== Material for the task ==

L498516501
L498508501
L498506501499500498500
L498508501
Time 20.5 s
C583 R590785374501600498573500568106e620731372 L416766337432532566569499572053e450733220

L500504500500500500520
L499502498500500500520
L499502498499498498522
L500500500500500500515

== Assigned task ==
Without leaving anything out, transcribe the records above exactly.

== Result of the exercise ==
L498516501
L498508501
L498506501499500498500
L498508501
Time 20.5 s
C583 R590785374501600498573500568106e620731372 L416766337432532566569499572053e450733220

L500504500500500500520
L499502498500500500520
L499502498499498498522
L500500500500500500515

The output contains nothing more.